In a community like Elk Grove, SacNat had little reputation as a go-to food store. People moving to the area wouldn’t be familiar with it, and one of the primary drivers for moving to the suburbs is comfort and convenience. Davis said, “Safeway is a store they are very familiar with and when they see one, they may be thinking ‘that’s where I want to shop.’” A food co-op in that market is competing head-to-head with mainstream chains.

Along with good site characteristics, this market environment requires delivering on customer expectations for a high-quality food store. People want sales and promotions and a good understanding of the products and services offered. The words on the side of the building—“food,” “inspiration,” and “community”—led some Elk Grove residents to believe the store was a church. (See cover photo.) The co-op brand means little to many suburban consumers, so being skewed toward natural foods promotion will likely bring more people in the door. As the co-op gains acceptance in the community, co-op values will have more resonance.
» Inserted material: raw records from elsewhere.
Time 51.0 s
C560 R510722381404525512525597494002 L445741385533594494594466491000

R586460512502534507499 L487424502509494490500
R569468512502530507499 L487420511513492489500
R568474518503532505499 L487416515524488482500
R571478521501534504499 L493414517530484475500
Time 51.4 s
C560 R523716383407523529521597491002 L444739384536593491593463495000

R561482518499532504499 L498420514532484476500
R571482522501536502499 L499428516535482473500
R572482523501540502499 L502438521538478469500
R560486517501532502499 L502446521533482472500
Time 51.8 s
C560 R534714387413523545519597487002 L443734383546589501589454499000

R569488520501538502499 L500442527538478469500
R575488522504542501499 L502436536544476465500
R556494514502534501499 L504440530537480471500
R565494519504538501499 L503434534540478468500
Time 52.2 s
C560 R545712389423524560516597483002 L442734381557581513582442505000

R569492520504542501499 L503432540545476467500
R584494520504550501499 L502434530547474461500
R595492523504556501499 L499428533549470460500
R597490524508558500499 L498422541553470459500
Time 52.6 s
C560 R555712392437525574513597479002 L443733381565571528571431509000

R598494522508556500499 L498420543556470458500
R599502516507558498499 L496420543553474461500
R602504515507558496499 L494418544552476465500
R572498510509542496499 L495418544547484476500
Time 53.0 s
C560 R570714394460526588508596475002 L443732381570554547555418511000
Share the risks as a sector

The law of averages says not every store will be a success. Chain operators have had to close stores or carry out major overhauls in certain markets. The difference is that the successful stores in a chain can carry an underperformer until it gains profitability. Everyone agrees there has to be a way for food co-ops to carry out expansions that helps minimize the risk to the individual co-ops.

When Sacramento Natural Foods Co-op approached the NCGA last September for assistance, it raised the issue of accountability and joint liability to a new level in the sector. One of the positive reverberations from the Elk Grove store closing is a growing recognition within the NCGA that more needs to be done to share risk.
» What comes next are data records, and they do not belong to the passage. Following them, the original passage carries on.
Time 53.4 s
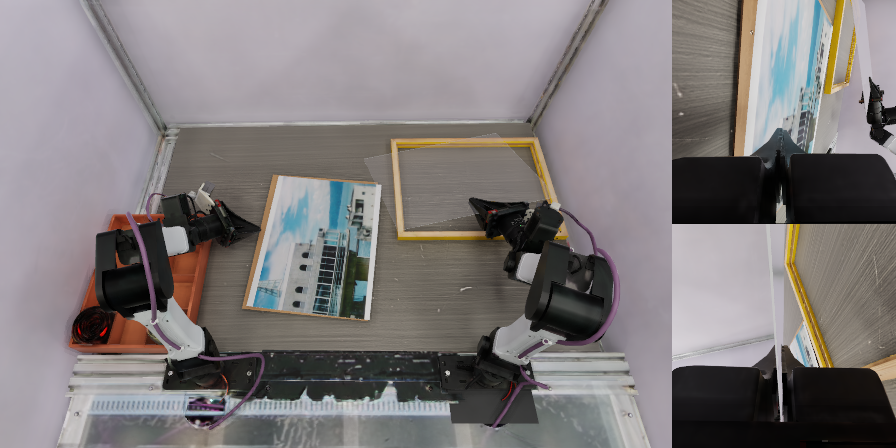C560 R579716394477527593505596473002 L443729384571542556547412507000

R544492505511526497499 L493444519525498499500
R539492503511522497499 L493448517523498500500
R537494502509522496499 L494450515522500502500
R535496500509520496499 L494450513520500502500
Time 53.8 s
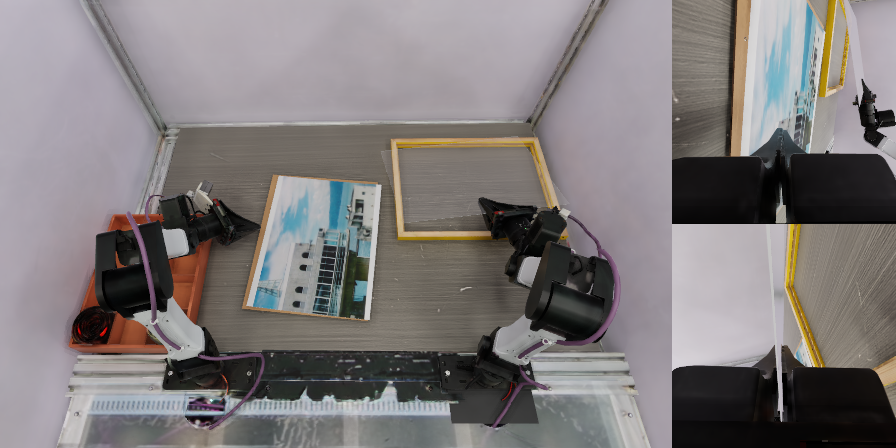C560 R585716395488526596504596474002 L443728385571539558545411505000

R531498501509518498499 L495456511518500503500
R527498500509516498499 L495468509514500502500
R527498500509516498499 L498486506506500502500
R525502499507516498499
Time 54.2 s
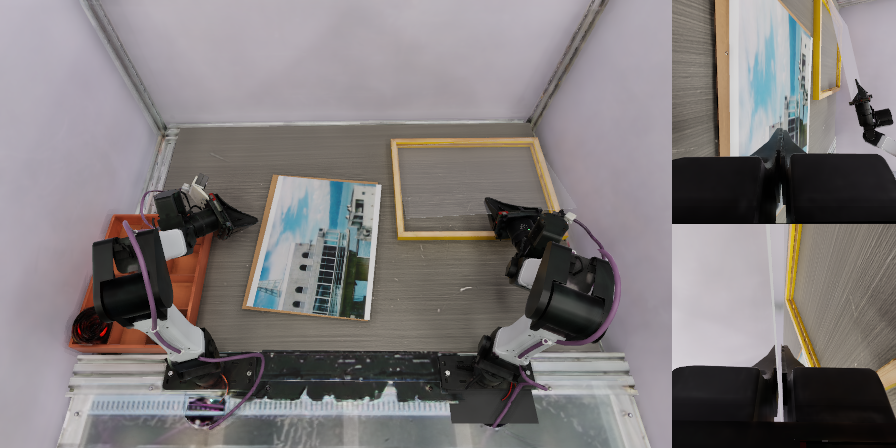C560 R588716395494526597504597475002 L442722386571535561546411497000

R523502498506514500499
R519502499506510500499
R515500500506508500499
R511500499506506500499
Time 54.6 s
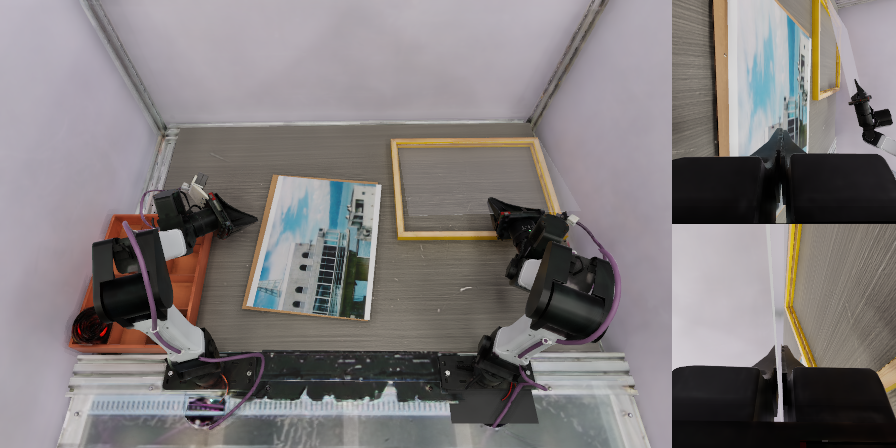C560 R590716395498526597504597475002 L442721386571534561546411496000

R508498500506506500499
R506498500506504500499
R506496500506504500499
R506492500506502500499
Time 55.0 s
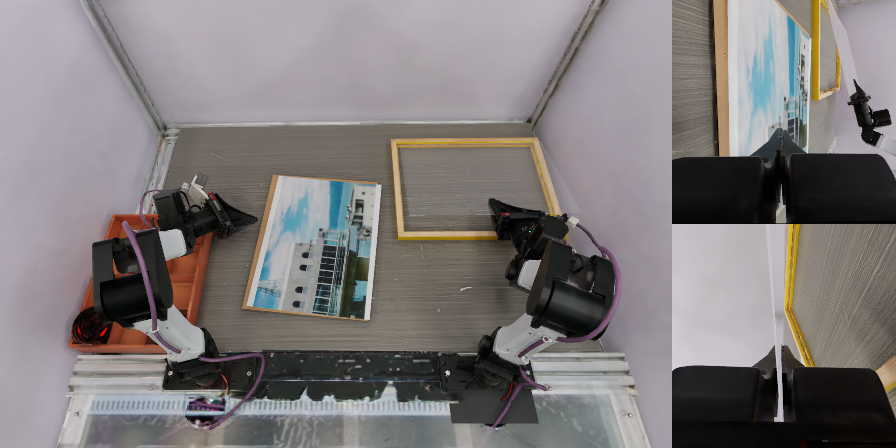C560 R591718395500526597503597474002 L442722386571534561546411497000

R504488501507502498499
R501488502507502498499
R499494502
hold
The NCGA has since ramped up its programming for Support Our Success and peer review activities. The NCGA also has created a joint liability fund and hired a director to establish a development corporation to address growth in the food co-op sector.

As NCGA looks to the future, CEO Shrader thinks that for co-ops to manage growth better, the time period for expansions and profitability needs to be shortened, and sharing financial risks as a sector has to be explored.

What went right after all

The faith that the board and management had in the Elk Grove location, despite the missteps, wasn’t misplaced. As coach Vince Lombardi said, he never lost a game, he just ran out of time.
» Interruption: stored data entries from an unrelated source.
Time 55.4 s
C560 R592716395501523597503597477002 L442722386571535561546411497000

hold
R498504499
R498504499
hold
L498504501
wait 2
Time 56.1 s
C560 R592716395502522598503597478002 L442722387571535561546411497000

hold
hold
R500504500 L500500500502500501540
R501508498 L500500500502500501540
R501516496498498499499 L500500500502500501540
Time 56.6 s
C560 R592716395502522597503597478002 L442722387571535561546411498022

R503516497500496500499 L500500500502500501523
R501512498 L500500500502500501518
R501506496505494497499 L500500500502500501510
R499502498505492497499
A number of decisions made in the course of the crisis enabled the whole co-op to survive, including: proactively seeking a real estate agent who was able to attract a top notch tenant, negotiating wages and benefits with the union, management taking voluntary pay cuts, approaching the NCGA for assistance, and making the painful admission that things just were not working.

“Other stores have been in crisis. They just don’t have the visibility of Elk Grove. For a co-op that was in trouble, they’re doing a good job of getting out of it and protecting their original co-op,” Shrader said.

What has set the tone for Sacramento’s ability to move forward after closing Elk Grove is the co-op’s faith in its manager and board leadership that did not panic and fall apart.

Barbara Mendenhall, Sacramento’s board president, said that board members had been well-informed of the project’s challenges and supported their manager’s decisions throughout the process. Unlike some co-ops in crisis, they were able to, and wanted to, retain their general manager. “We knew it would be a long haul to make it work,” she said. “It was clear people were working their hardest and trying everything they could. People want someone to blame, but we were in this together.”